Wednesday, March 29, 2017

More Postfix Success

I've been delving into why I don't see Postfix bans in my logs.  I think it has to do with the filters that came with my install of Fail2ban...they don't work for Ubuntu.

I looked at my logs and saw a ton of bruteforce attempts against the SMTP service, so I know for a fact that Fail2ban should be blocking these attempts.

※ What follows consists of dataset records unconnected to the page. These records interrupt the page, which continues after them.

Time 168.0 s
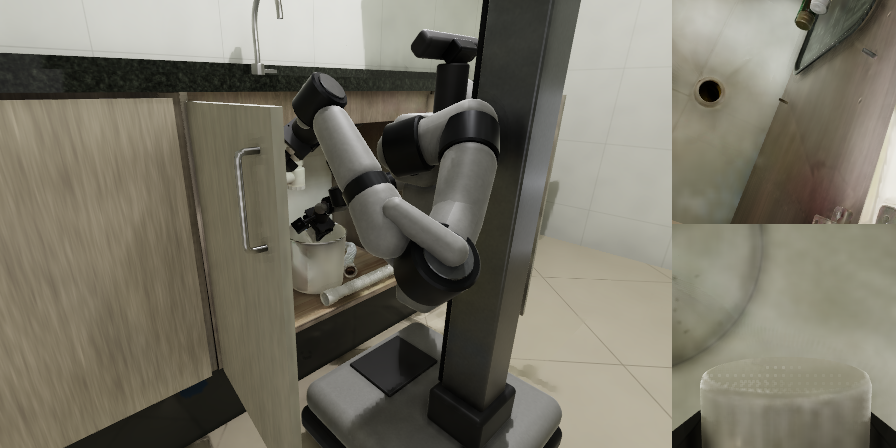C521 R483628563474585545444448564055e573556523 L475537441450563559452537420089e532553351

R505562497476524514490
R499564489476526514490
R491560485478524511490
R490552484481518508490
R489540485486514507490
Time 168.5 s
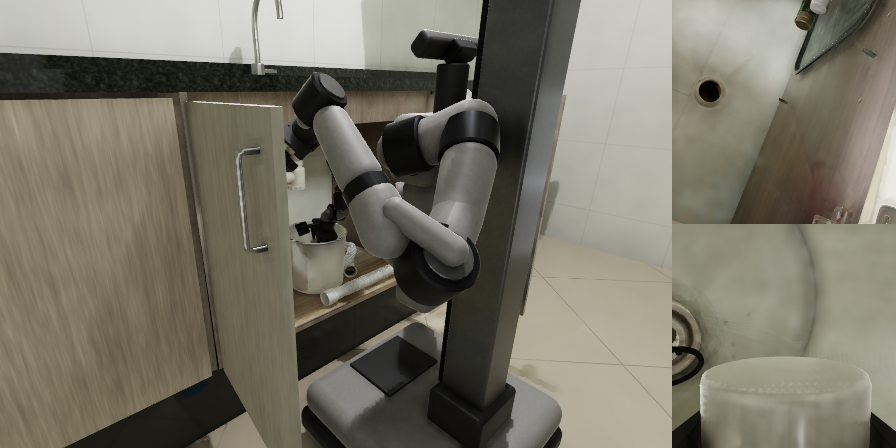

I found this page and wanted to test to see if it's filter's regex would work on my server, so created the filter based on what was on that page then edited my jail.local file.  I then restarted Fail2ban but also wanted to see if the filter works, so I ran this:




--------------------------------------------------------

root@linode:/var/log# fail2ban-regex /var/log/mail.log /etc/fail2ban/filter.d/postfix-auth.conf

Running tests
=============

Use   failregex filter file : postfix-auth, basedir: /etc/fail2ban
Use         log file : /var/log/mail.log
Use         encoding : UTF-8


Results
=======

Failregex: 1526 total
|-  #) [# of hits] regular expression
|   1) [1526] ^\s*(<[^.]+\.[^.]+>)?\s*(?:\S+ )?(?:kernel: \[ *\d+\.\d+\] )?(?:@vserver_\S+ )?(?:(?:\[\d+\])?:\s+[\[\(]?postfix/smtpd(?:\(\S+\))?[\]\)]?:?|[\[\(]?postfix/smtpd(?:\(\S+\))?[\]\)]?:?(?:\[\d+\])?:?)?\s(?:\[ID \d+ \S+\])?\s*lost connection after .*\[\]$
`-

Ignoreregex: 0 total

Date template hits:
|- [# of hits] date format
|  [10563] (?:DAY )?MON Day 24hour:Minute:Second(?:\.Microseconds)?(?: Year)?
`-

Lines: 10563 lines, 0 ignored, 1526 matched, 9037 missed [processed in 0.88 sec]
Missed line(s): too many to print.  Use --print-all-missed to print all 9037 lines


--------------------------------------------------------

This time I had matches.  The last few days of me trying this with other filters or editing the canned filters netted me nothing.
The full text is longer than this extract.